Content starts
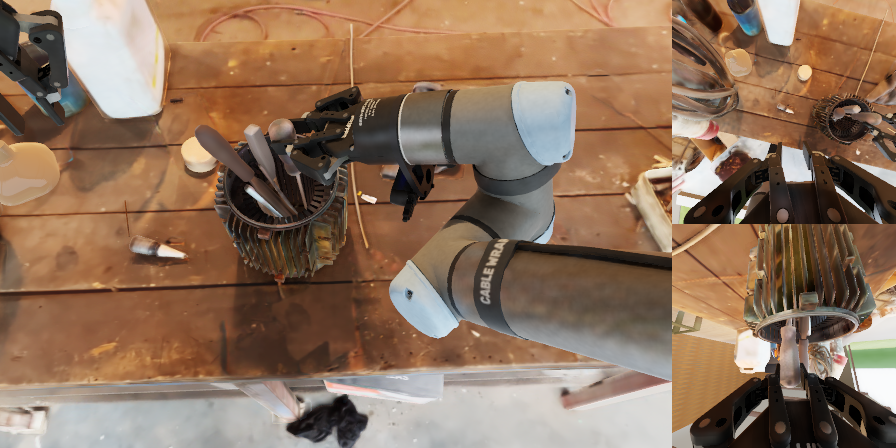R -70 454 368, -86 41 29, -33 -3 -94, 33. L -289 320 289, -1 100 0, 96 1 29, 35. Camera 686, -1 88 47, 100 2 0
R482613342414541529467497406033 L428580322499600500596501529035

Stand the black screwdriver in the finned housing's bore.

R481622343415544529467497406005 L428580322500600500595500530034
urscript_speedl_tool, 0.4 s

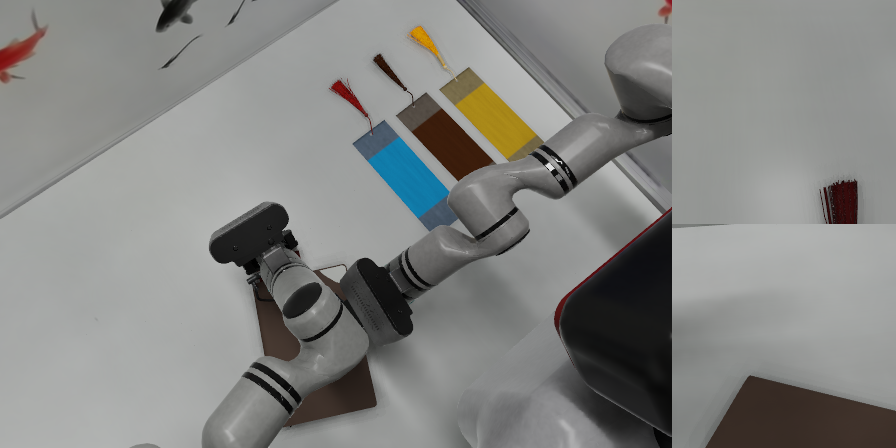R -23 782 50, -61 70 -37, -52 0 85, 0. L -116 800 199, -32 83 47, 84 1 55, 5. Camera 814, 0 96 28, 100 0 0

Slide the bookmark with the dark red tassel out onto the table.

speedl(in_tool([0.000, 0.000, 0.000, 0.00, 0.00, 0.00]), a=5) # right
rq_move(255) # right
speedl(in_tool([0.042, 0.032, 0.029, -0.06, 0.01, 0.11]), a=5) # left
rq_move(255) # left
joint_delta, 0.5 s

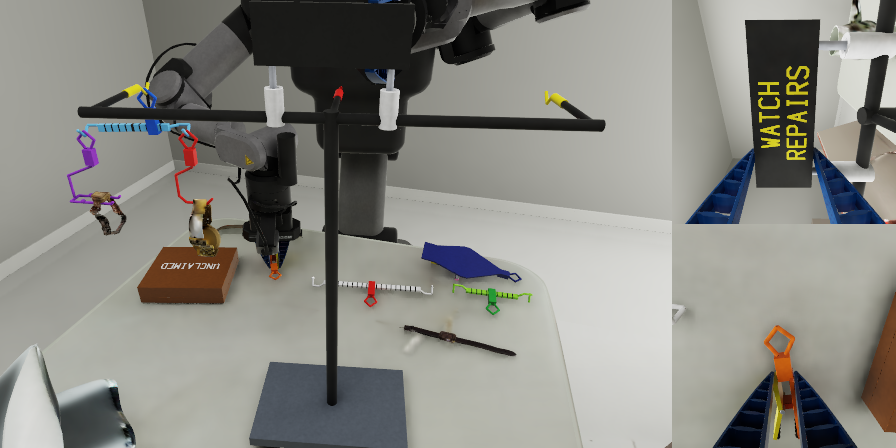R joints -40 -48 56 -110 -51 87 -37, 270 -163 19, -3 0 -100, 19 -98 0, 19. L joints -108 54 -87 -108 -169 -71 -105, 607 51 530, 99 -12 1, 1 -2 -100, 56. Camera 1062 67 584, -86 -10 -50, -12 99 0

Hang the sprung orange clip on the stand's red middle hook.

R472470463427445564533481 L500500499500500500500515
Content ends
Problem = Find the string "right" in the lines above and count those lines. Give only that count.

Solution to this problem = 2